Robbins remains committed to the mortgage industry.

“I love this business, helping to provide the American dream to our customers and getting paid well to do it,” he told Mortgage Banking magazine last year. He said he wanted back in at the bottom of the market — what he called “the fun and exciting time in our business.”

Bexil, which he launched with a private investor in 2011, was a chance to start fresh. It lacks the massive legal liabilities that continue to mire what’s left of the old subprime lenders.

The ‘toxic business model’

Dan Alpert, managing partner with the investment bank Westwood Capital LLC, says there is a reason why the same players keep getting back in the game: There was no meaningful effort by the government to identify bad actors and hold them accountable.

“Had there been prosecutions,” Alpert says, companies wouldn’t touch anyone deemed responsible “with a 10-foot pole. The only thing people are concerned about is the loss of their freedom. They can lose all their money and make more money, but they take it quite seriously when jail is staring at them,” he says.

Whalen of Carrington Holding Co., says many of these arguments are misguided. Carrington began a decade ago as a small hedge fund and now has 3,000 employees who manage investments, lend and service home loans and manage and sell real estate. He warns against painting mortgage industry professionals too broadly.

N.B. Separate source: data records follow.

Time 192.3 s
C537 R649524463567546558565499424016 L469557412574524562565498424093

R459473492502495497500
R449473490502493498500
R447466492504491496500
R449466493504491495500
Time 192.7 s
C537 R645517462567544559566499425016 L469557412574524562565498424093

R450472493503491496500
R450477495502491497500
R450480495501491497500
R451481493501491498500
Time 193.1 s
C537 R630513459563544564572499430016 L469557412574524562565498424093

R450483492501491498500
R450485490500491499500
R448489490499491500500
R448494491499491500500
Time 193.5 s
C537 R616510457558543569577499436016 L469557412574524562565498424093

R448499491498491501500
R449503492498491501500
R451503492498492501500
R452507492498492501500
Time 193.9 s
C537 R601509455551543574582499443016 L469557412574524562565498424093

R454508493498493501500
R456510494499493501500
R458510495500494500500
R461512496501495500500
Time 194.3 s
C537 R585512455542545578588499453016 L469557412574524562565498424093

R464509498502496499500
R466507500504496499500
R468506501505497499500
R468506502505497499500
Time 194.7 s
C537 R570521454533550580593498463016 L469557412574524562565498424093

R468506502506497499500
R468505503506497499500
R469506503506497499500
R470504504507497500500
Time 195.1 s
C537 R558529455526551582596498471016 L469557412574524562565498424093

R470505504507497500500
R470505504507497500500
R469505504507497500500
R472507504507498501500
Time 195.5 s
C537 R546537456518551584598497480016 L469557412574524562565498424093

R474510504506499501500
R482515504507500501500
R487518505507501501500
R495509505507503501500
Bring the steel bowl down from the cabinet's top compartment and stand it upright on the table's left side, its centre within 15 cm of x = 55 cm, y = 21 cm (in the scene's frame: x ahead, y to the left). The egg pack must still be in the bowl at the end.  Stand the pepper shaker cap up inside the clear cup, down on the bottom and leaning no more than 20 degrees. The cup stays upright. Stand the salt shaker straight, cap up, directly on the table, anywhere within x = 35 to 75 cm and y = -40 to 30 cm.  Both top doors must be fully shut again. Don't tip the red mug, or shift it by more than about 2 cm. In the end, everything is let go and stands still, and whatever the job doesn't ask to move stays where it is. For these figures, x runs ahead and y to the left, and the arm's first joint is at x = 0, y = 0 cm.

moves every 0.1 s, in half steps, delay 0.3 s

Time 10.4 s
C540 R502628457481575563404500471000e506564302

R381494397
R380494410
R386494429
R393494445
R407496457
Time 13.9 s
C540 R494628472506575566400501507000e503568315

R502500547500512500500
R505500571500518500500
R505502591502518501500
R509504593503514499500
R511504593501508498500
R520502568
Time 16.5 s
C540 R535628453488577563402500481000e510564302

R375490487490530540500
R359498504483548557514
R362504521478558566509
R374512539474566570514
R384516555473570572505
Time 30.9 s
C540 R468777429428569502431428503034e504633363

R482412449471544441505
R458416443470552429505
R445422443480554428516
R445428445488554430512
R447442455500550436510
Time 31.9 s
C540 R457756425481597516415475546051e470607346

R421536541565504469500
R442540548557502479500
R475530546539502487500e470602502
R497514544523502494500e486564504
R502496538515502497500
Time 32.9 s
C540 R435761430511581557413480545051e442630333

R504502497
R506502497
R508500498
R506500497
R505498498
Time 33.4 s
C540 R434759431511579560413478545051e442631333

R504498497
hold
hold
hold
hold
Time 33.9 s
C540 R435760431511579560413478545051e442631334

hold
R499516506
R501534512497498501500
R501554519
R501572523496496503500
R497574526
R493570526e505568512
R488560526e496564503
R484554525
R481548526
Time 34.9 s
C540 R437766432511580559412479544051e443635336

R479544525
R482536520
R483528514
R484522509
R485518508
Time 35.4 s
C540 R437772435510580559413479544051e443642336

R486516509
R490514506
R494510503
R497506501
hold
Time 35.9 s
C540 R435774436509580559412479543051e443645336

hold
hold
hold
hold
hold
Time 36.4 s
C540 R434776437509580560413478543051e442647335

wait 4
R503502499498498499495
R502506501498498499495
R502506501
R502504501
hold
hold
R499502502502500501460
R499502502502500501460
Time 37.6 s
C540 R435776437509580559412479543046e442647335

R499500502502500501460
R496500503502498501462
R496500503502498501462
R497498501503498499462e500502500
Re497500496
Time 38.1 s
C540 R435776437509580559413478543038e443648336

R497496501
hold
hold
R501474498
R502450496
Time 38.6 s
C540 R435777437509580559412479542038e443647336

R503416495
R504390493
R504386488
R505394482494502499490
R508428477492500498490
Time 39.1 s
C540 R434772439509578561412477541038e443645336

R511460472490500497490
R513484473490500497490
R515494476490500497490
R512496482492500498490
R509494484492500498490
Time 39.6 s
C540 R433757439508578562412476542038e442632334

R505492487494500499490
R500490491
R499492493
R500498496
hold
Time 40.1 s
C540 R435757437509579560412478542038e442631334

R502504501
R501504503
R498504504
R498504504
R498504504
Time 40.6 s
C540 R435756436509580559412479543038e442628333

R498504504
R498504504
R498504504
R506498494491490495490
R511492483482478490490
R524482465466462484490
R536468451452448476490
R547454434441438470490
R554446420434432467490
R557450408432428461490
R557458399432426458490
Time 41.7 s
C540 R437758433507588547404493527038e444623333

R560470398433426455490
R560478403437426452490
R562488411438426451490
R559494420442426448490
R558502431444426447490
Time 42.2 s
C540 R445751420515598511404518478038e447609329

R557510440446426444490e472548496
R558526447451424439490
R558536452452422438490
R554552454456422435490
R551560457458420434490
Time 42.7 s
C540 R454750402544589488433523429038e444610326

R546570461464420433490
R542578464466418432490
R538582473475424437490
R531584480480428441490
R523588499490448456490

“Are they really in a legal sense bad people, or did they just mess up? Were they just trying to do deals?” he asks. He cautions against focusing too much blame on individuals like Carrington chief operating officer Dave Gordon, who ran capital markets and servicing for Fremont Investment & Loan until 2007.

Blaming only mortgage lenders ignores the roles of overeager or disingenuous borrowers, Wall Street traders with voracious appetites for mortgage investments and even the Federal Reserve, whose easy money policies in the early 2000s encouraged lending and sent global investors on a quest for higher-yielding investments, Whalen says.

“I’m not absolving everybody from responsibility for doing stupid things, but you can’t paint everyone in this industry as though they were just doing this on their own,” he says, because mortgage lenders “don’t operate in a vacuum.” He says the U.S. economy slowed sharply after the terrorist attacks in 2001 and policymakers decided to help inflate the economy by boosting the housing sector.

He says new rules and fearful investors make it difficult to imagine offering irresponsible loans.

“That old kind of subprime lending is gone,” Whalen says. “We have prime and slightly-less-than prime. That’s it.”

“That won’t last,” says Susan Wachter, a real estate finance professor at the Wharton School.

The companies rely mainly on fees from originating and servicing loans, an income stream that grows only if lending increases, Wachter says. To boost lending, she says, companies eventually will have to “undercut competitors by getting people into those loans on whatever terms possible.”

“That toxic business model is still out there,” she says, and it’s being exploited by the same people who “were feeding toxic mortgages into the system” during what she calls “the 2007 frenzy.”

The conclusion seems obvious to Brenda Fore, who is fighting to take back the house where she spent her adult life.

“If it’s being built by the fellows who screwed it up last time, you’re going to have the same result,” she says. “The system was dysfunctional before, so its offspring are going to be dysfunctional as well.”